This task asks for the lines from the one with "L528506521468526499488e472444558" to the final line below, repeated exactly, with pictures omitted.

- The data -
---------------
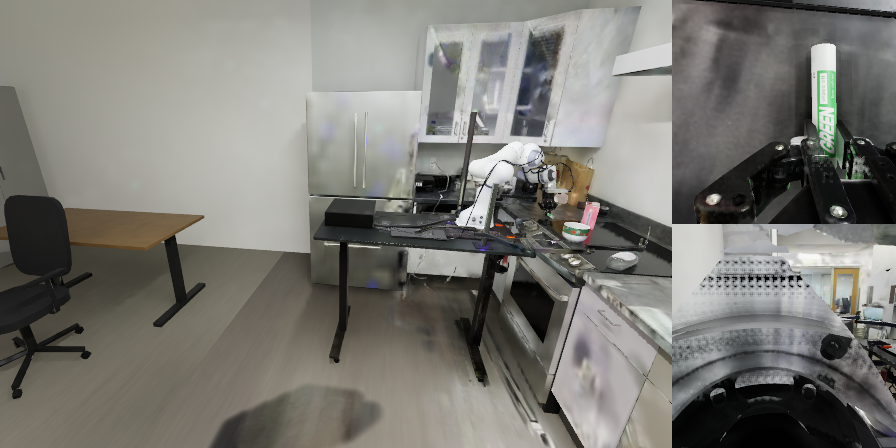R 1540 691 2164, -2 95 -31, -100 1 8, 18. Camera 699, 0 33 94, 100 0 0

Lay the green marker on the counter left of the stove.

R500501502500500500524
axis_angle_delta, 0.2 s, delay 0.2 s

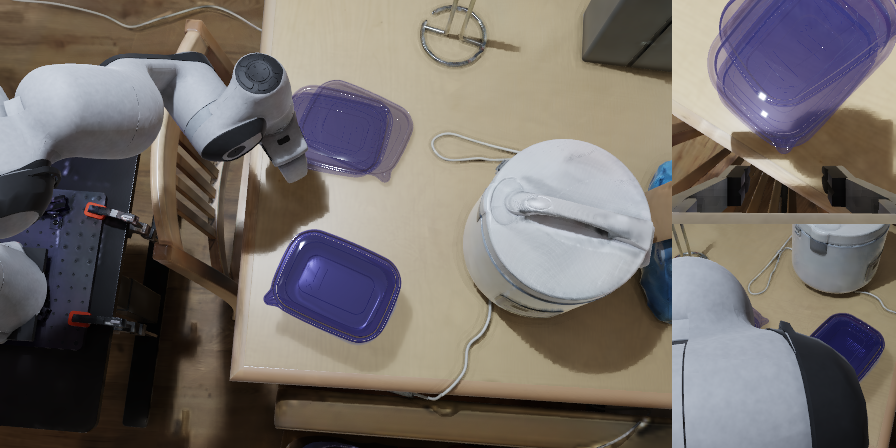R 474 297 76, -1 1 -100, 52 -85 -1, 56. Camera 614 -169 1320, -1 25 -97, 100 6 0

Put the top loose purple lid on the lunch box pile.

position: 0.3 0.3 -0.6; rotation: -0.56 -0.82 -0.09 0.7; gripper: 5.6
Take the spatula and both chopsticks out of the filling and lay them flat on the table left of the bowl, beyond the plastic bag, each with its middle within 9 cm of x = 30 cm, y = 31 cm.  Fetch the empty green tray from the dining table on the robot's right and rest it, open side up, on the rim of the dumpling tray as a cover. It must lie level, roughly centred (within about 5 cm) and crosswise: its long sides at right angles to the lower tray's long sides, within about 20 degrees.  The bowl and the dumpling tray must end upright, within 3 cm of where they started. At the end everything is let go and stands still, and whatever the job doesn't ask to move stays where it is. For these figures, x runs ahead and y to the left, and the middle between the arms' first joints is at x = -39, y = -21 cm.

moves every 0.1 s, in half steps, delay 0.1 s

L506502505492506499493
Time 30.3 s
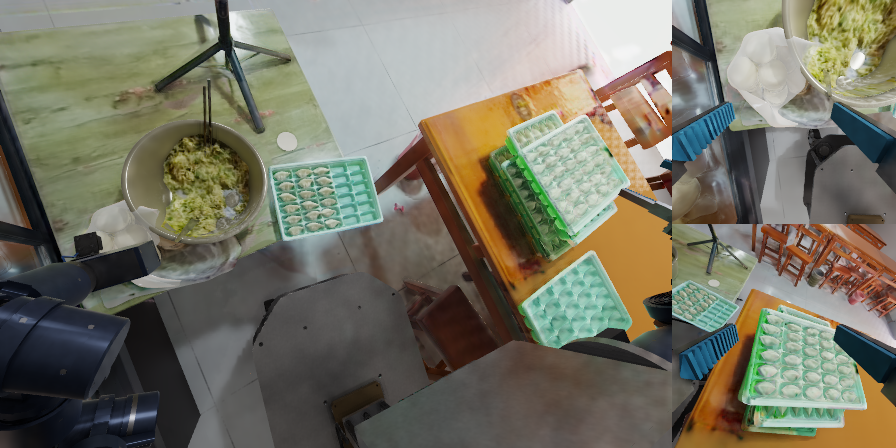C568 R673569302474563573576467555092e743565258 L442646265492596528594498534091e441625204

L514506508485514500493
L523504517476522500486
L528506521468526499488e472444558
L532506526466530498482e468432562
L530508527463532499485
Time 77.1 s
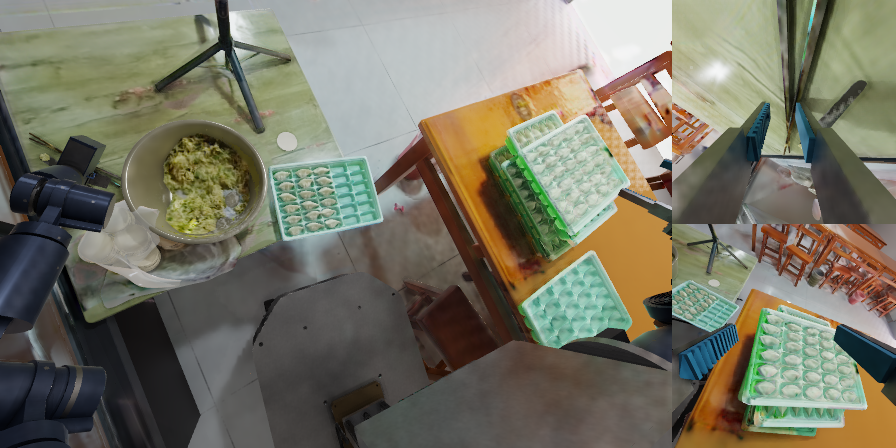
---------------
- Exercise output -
L528506521468526499488e472444558
L532506526466530498482e468432562
L530508527463532499485
Time 77.1 s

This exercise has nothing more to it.